Building community power and resilience

It bears repeating: “unless we don’t let that happen.” That is exactly why UUSC is partnering with the Environmental Justice Coalition for Water (ECJW) to take on these challenges in California. The partnership — and the larger coalition that each organization is part of — has already seen success and is working toward more progress in protecting the human right to water in the face of climate change.

The previous 2012 legislative victory is making a difference now, during the drought negotiations. Jones explains, “Because of the Human Right to Water Act, our community partners are no longer outside the door, outside the building, not even knowing the meetings are happening. They are in the room and at the table negotiating for their interests.” That means the voices of the people most affected by contaminated water — and no water at all — are being heard as decisions get made by government agencies active in setting water policy and allocating funding in the midst of the drought.

UUSC is supporting EJCW in a wide range of activities, including community organizing, advocating for fair funding, and exploring waterless sanitation systems. As Jones wrote in UU World, “EJCW is spearheading major initiatives with foundations, academic think tanks at Stanford University and the University of California, and social justice organizers to forge a path for climate resiliency in the drought negotiations and beyond. This groundbreaking effort is different from most climate change work because it brings the climate resiliency movement and water resources management together, with a focus on water justice.”

Members and supporters of UUSC are taking action, too, by raising awareness and funds for this work through the Blue Buckets campaign, part of UUSC’s Climate Justice Sunday program. This kind of support can make the following — and more — possible:

  • Tankers full of water can provide families with water for cooking, cleaning, and drinking.
  • Busloads of people from communities that lack safe water can go to Sacramento to speak to elected officials during drought negotiations.
  • EJCW can continue to explore innovative solutions to the water crisis.
  • Research on water affordability and discrimination can be undertaken.

Drop, ripple, wave

Climate change is not going away. But neither is the climate justice movement. Case in point: UUSC has joined with several other UU organizations and thousands of people of faith and conscience to take collective long-term action for climate justice through the Commit2Respond initiative.

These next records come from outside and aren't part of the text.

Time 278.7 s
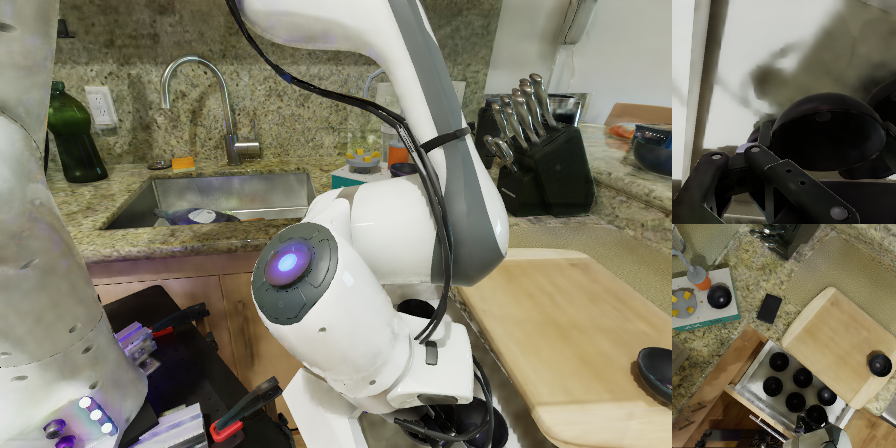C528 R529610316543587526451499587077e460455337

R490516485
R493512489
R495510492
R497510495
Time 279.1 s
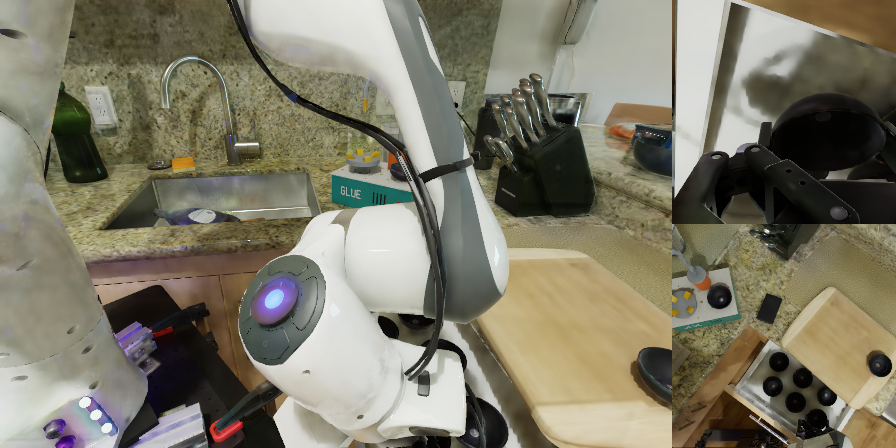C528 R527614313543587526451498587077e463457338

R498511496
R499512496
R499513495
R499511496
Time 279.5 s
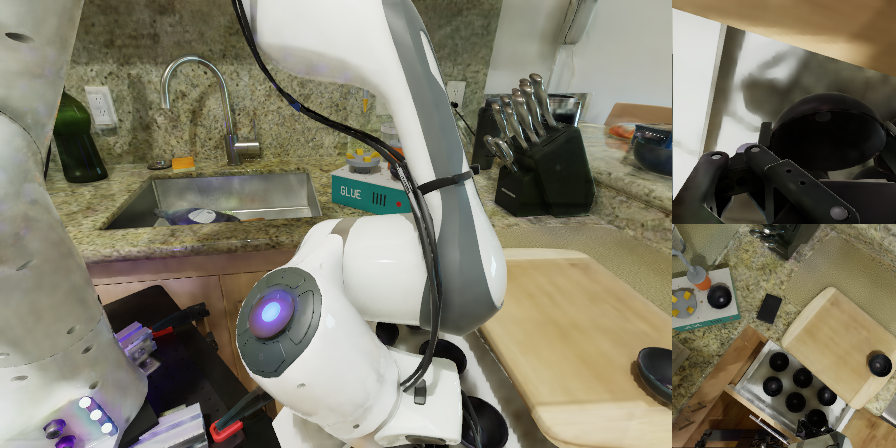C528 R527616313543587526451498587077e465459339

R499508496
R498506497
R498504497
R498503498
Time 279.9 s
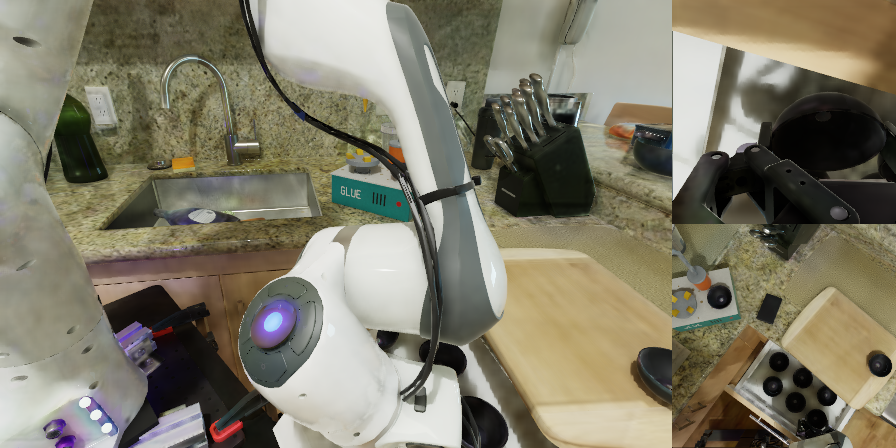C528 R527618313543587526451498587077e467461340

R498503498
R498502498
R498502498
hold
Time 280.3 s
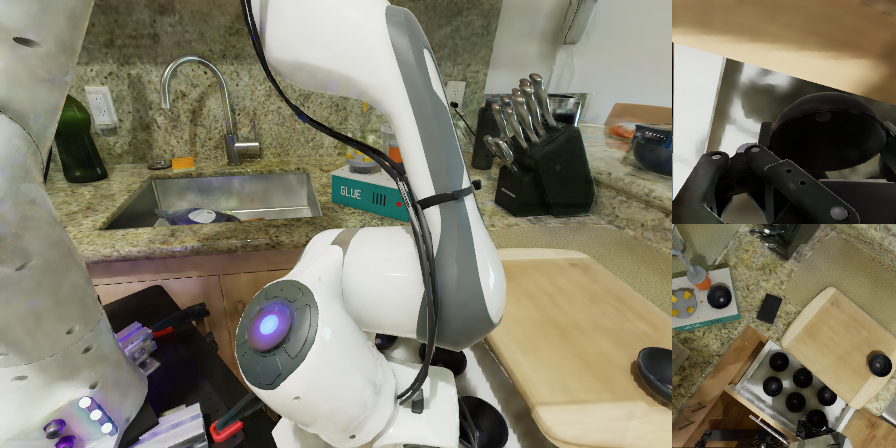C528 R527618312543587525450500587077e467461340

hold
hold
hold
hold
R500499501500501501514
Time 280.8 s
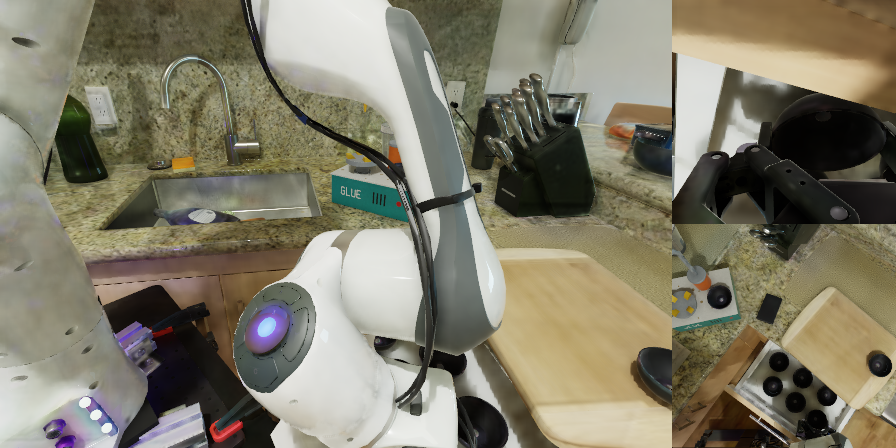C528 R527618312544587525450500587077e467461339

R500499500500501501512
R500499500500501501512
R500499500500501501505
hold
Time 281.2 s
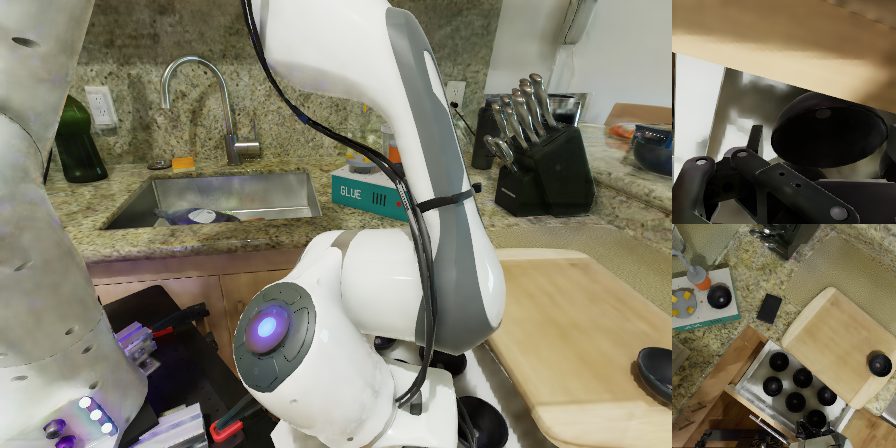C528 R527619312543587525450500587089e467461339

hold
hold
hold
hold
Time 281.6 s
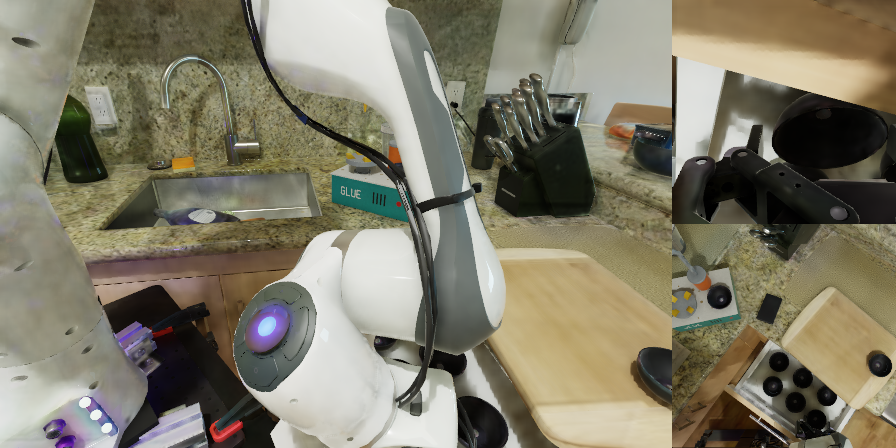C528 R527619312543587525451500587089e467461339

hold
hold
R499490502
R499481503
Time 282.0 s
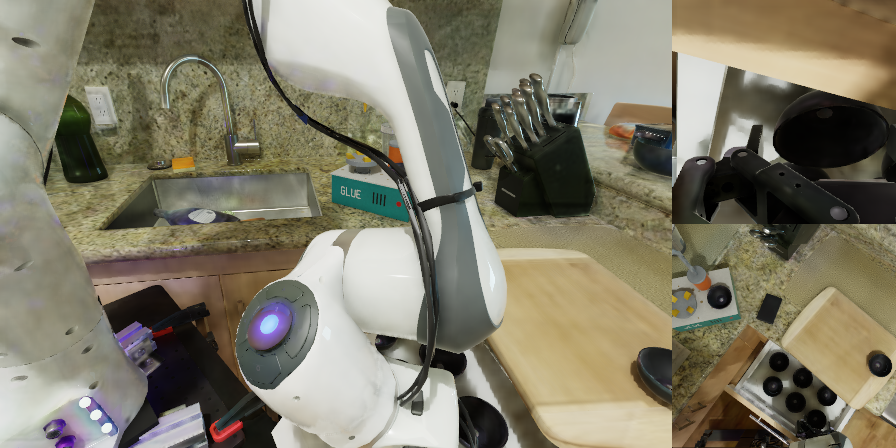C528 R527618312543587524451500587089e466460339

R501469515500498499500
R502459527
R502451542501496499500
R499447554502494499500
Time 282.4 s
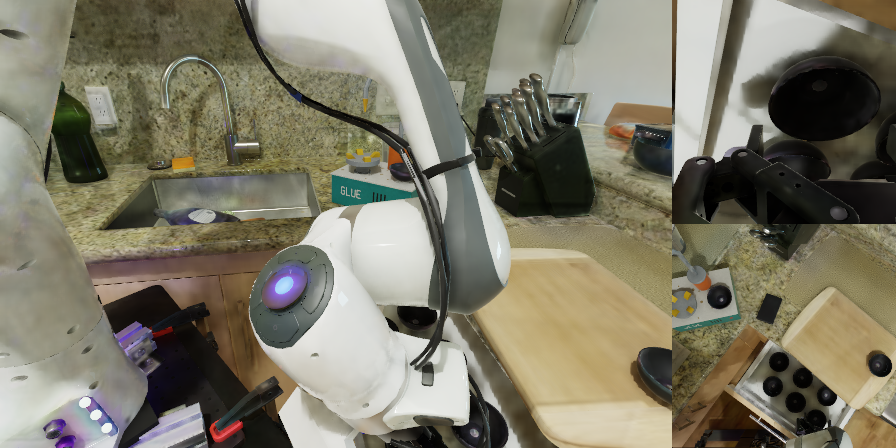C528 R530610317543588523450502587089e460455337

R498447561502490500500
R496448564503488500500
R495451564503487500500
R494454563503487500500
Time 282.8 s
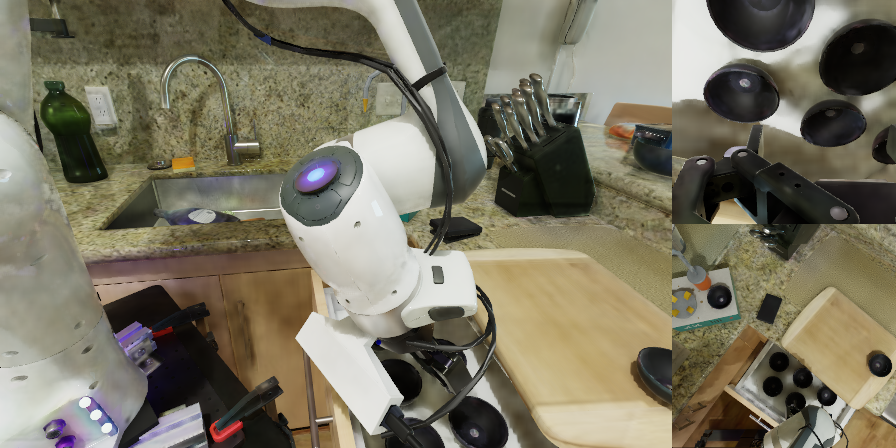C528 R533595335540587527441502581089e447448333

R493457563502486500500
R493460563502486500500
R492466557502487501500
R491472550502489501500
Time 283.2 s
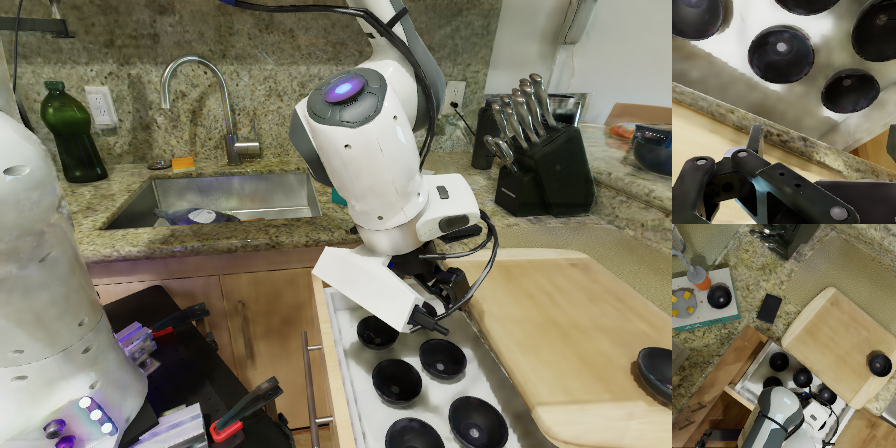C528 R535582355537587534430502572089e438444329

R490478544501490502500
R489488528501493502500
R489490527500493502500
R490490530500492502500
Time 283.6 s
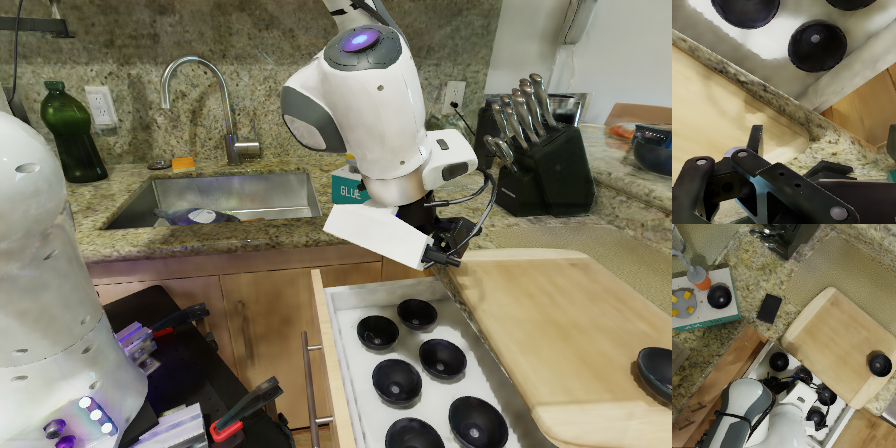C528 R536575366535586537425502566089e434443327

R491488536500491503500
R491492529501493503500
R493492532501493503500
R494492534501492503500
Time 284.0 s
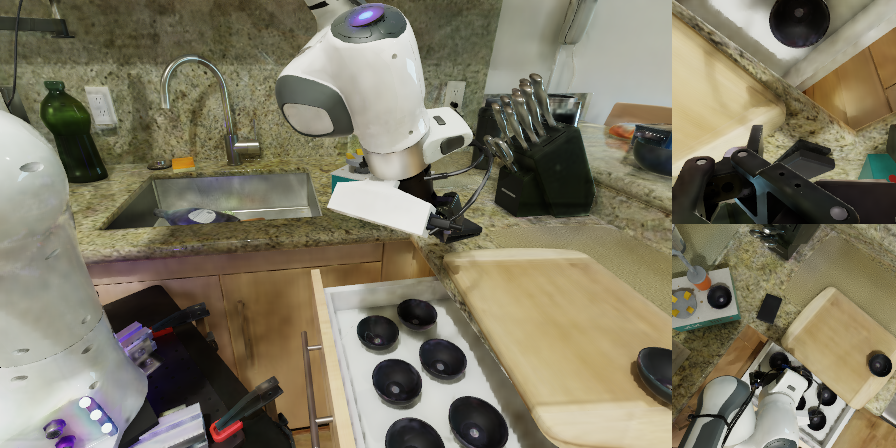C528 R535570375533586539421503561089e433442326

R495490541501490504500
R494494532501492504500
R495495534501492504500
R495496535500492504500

Jones wrote in UU World: “I believe there is hope. We can scale up innovative models coming from frontline communities around the world—if we make sure climate negotiations include adaptation funding that doesn’t stop at the borders of the developed countries.”

Actions can add up. Positive change can be achieved. UUSC will continue to work with partners and supporters who are dedicated to defending the rights of people most affected by climate change and to protecting the human right to water.